Two days later I received a letter from Tom Hanks. The letter says:

“Dear Nia,

“I know you. You are one of those Greek girls who come into the lives of men like me. Men who are not Greek. Non-Greek men. We see you, then we work up the courage to speak to you, then we fall in love with you and ask you to marry us. Then you do, in one of those Big Fat Greek weddings where you walk around a table three times. And then us non-Greek men live happy forever.”

Tom goes on to talk about the show, Rita, their family, signs it simply with his name and includes a P.S. “I look Greek.”

If the story had ended there, I would have been . . . you get it.

Well, a while later Tom Hanks called me and asked if his new company, Playtone, could make my script into a movie. I always say it doesn’t matter how many no’s you get, you only need one yes. Here was mine. Rita Wilson had started it all by saying yes to reading my script. With Tom Hanks on the line, I gripped the phone receiver and breathed. Of course I was about to accept with boundless appreciation . . . but I went quiet. After years of struggling to get on-camera work, I really wanted to be
in
the movie. I yearned to be cast in any role, even the lump on Aunt Voula’s neck. But I didn’t dare make this request—this was Tom Hanks on the phone. Timidly, I began to consent, vacillated . . . then thought of the Laurel Thatcher Ulrich quote: “Well-behaved women seldom make history.” I knew I was about to ask Tom Hanks, the best actor in the world, if I could play a bridesmaid. And what came out was . . . I asked Tom if I could play . . . the bride.
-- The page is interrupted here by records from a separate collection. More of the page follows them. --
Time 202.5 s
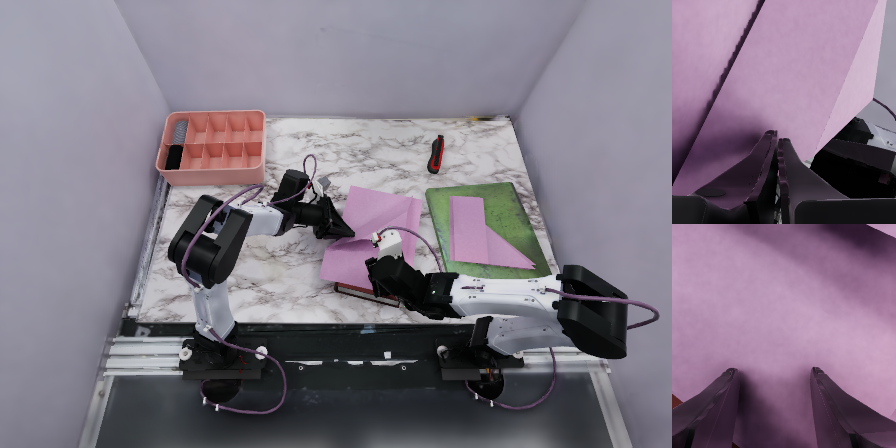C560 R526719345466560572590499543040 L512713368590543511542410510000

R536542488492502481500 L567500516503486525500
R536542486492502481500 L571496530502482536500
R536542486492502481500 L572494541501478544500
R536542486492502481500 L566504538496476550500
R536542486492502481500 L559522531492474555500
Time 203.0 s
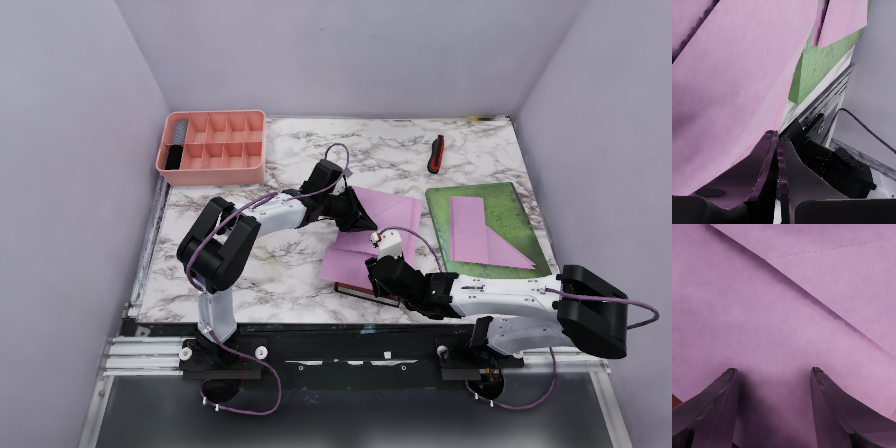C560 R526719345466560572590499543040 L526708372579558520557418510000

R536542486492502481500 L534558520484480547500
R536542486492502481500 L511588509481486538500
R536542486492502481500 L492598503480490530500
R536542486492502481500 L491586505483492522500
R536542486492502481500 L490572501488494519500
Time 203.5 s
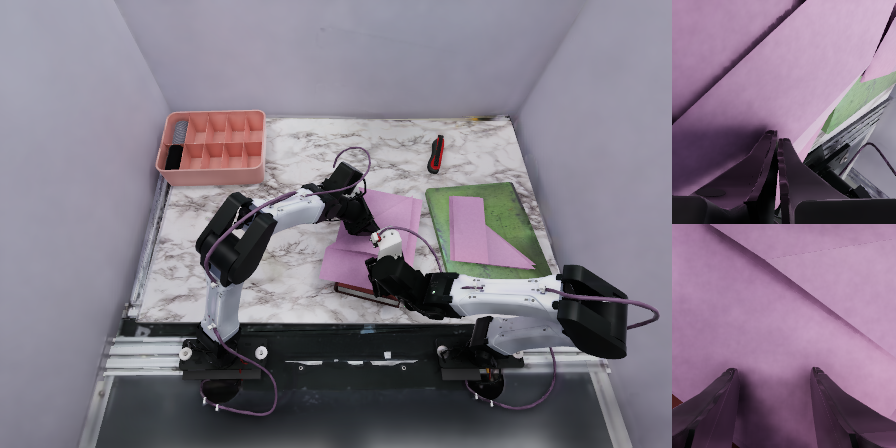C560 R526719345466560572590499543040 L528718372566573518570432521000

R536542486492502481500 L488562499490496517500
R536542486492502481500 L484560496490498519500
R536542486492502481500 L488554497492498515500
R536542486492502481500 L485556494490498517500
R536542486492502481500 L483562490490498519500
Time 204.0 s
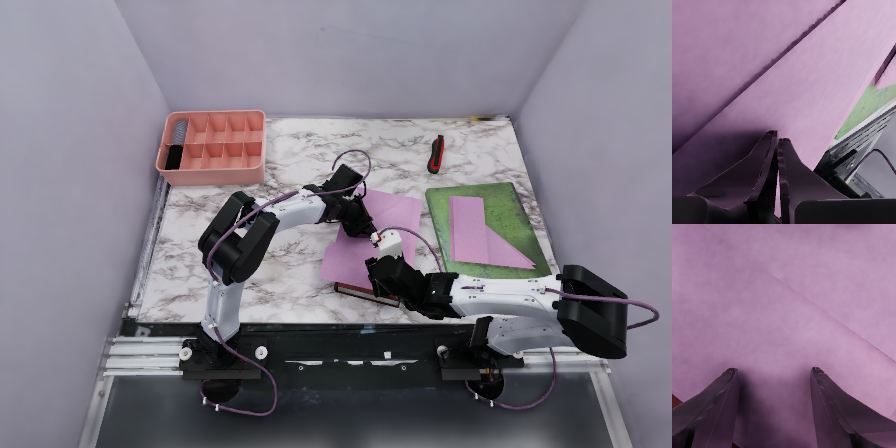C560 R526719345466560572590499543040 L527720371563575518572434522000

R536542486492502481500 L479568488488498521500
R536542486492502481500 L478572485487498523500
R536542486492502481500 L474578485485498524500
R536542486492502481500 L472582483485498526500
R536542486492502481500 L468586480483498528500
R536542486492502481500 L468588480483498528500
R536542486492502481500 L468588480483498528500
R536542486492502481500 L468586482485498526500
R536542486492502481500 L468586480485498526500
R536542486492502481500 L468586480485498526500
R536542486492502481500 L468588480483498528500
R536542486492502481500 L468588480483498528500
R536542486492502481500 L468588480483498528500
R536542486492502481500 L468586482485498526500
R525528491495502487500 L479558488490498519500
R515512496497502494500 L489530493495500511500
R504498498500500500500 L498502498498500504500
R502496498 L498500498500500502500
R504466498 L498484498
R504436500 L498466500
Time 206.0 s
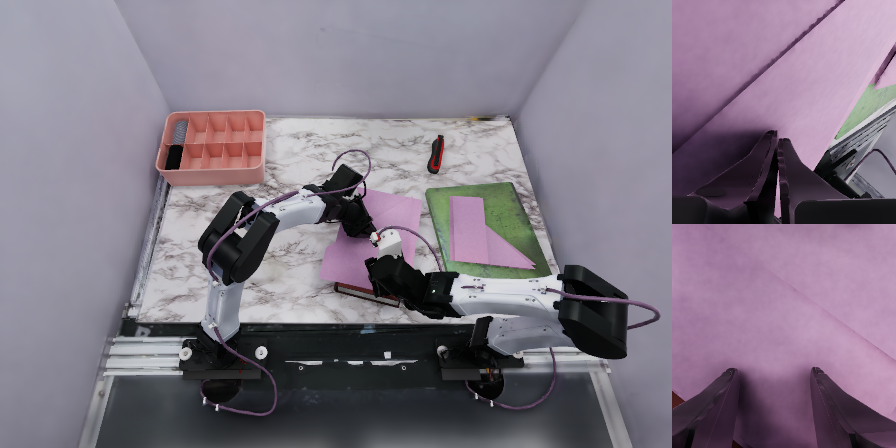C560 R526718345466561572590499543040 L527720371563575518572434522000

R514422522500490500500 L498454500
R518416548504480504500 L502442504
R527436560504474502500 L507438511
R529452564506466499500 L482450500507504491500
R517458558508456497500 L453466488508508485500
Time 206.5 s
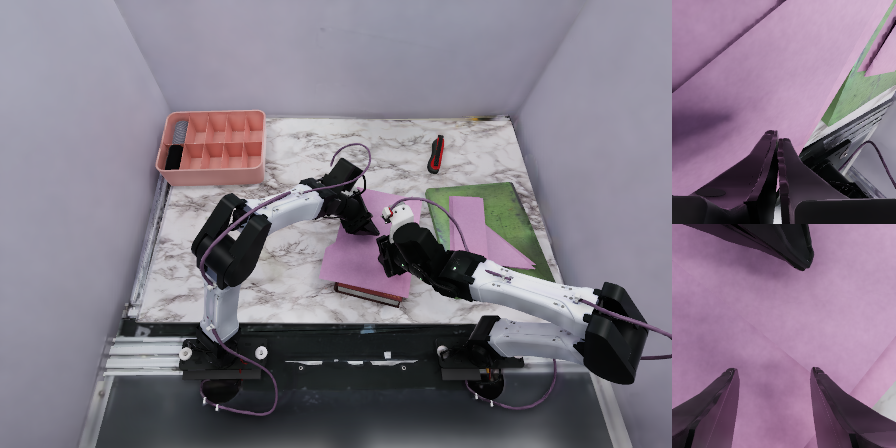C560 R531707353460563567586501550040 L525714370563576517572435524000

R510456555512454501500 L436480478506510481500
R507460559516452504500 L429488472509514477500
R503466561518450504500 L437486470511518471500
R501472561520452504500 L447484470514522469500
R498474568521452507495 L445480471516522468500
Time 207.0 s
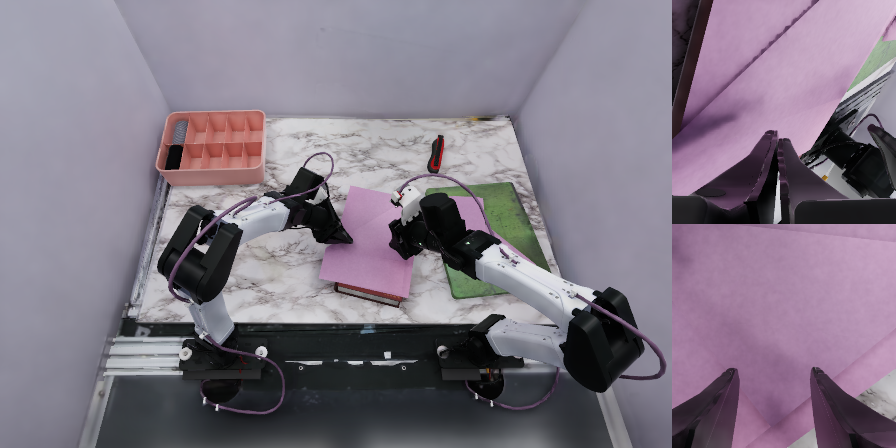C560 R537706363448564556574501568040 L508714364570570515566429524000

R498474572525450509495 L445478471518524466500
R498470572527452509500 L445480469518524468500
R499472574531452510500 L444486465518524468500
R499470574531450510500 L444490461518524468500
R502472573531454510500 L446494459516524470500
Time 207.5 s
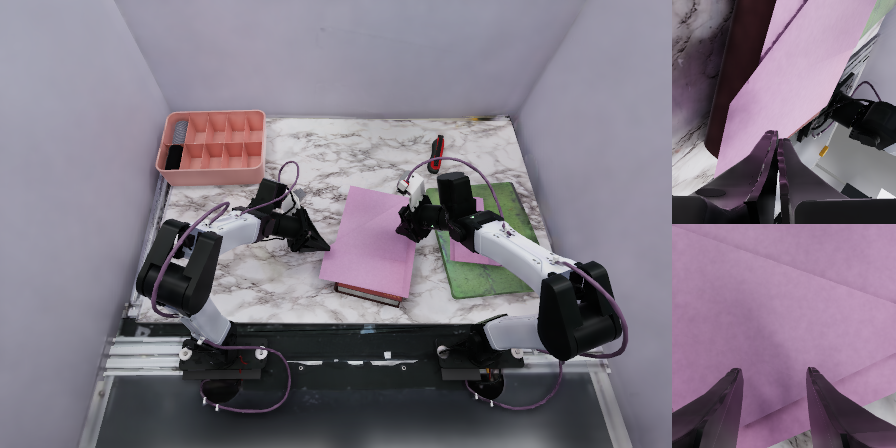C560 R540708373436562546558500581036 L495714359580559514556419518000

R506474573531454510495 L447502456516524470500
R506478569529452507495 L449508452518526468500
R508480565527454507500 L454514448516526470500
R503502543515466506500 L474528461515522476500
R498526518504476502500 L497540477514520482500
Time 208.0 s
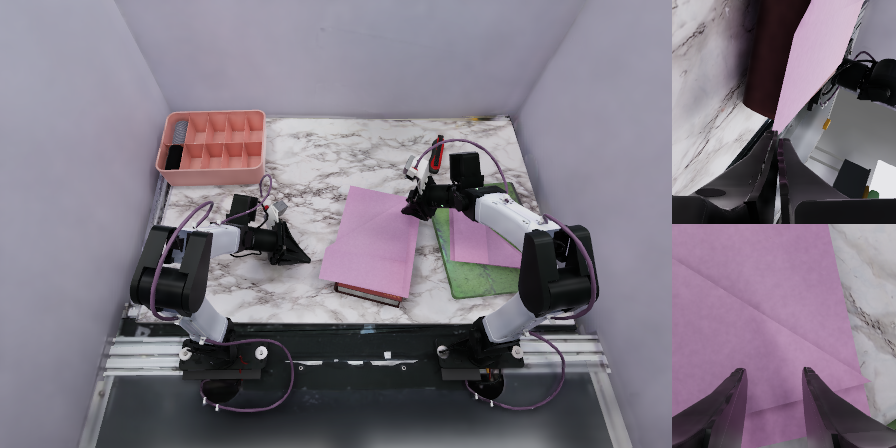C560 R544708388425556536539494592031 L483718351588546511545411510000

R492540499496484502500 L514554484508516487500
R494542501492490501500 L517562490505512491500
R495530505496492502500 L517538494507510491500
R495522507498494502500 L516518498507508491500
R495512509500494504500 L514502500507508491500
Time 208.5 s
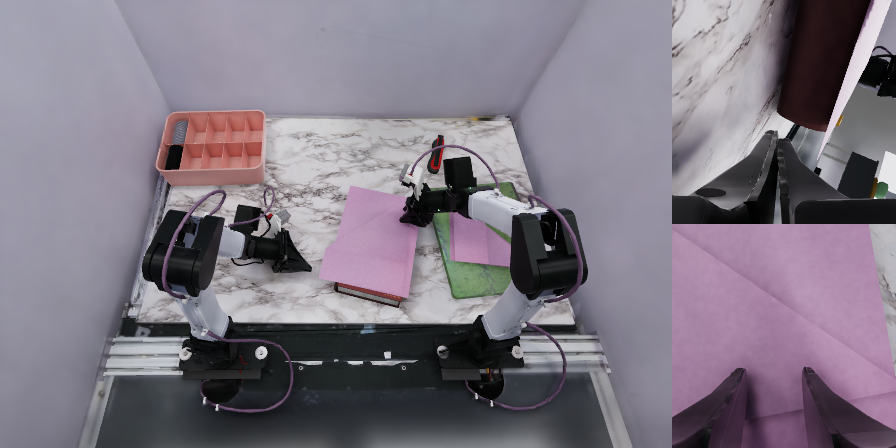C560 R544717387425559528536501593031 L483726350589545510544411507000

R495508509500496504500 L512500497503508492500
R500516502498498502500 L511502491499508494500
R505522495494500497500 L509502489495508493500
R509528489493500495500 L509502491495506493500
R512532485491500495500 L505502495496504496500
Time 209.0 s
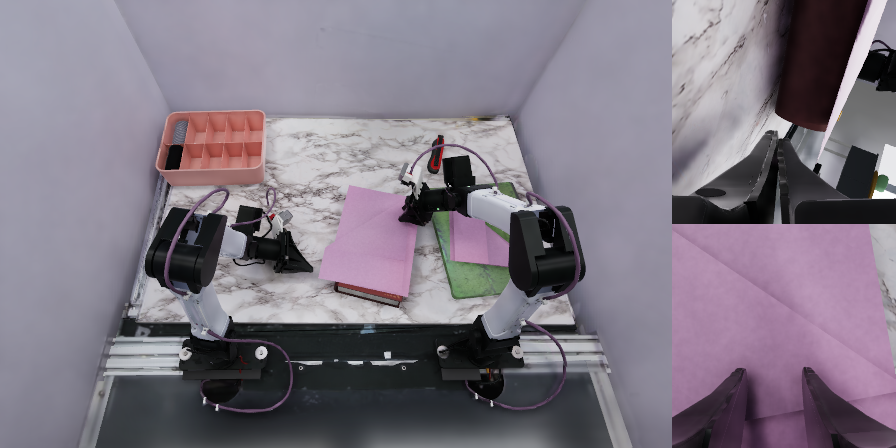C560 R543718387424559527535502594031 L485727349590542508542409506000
I was stunned at my audacity. I held my breath.

He said yes.

For Rita and Tom to get that movie made and subsequently released in theaters would be a complex and arduous process. This was problematic because I was a non-“name,” and we were independently financed. Rita was always adamant that I must play the lead—we became very good friends over the course of the production and since. Both Tom and Rita treated me with the utmost esteem and truly like a peer. Gary Goetzman, an independent producer Tom was wise to partner with, forming their company Playtone, was incredibly respectful and caring. I tell everyone: Rita, Tom, and Gary treated me like gold before that movie made a dime. They let me be in on every aspect of the film from editing to mixing to marketing. I asked boneheaded questions and learned a lot. It was a protracted, laborious production to complete yet clearly turned out to be enormously rewarding. I broke into an industry that had told me loud and clear I didn’t belong, and found success because I was tenacious, assertive, and obstinate.